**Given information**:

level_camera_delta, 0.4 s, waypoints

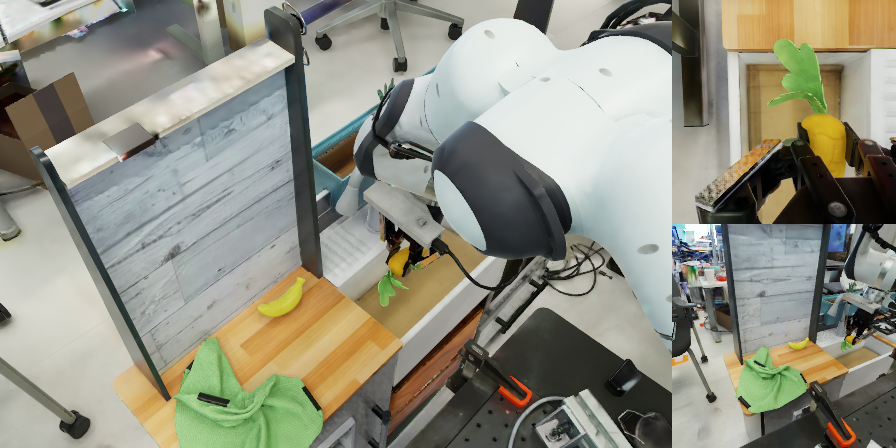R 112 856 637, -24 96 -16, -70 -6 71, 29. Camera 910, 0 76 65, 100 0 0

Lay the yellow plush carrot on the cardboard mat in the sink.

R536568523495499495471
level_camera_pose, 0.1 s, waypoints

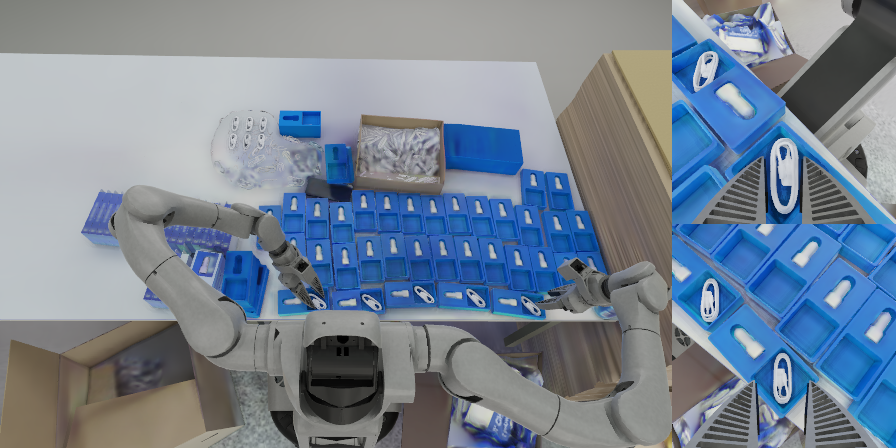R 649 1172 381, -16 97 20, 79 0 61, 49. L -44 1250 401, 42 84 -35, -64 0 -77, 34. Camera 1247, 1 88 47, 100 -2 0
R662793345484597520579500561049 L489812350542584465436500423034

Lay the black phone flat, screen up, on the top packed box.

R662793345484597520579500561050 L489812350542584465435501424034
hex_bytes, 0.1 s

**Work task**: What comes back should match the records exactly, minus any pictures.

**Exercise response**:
level_camera_delta, 0.4 s, waypoints

R 112 856 637, -24 96 -16, -70 -6 71, 29. Camera 910, 0 76 65, 100 0 0

Lay the yellow plush carrot on the cardboard mat in the sink.

R536568523495499495471
level_camera_pose, 0.1 s, waypoints

R 649 1172 381, -16 97 20, 79 0 61, 49. L -44 1250 401, 42 84 -35, -64 0 -77, 34. Camera 1247, 1 88 47, 100 -2 0
R662793345484597520579500561049 L489812350542584465436500423034

Lay the black phone flat, screen up, on the top packed box.

R662793345484597520579500561050 L489812350542584465435501424034
hex_bytes, 0.1 s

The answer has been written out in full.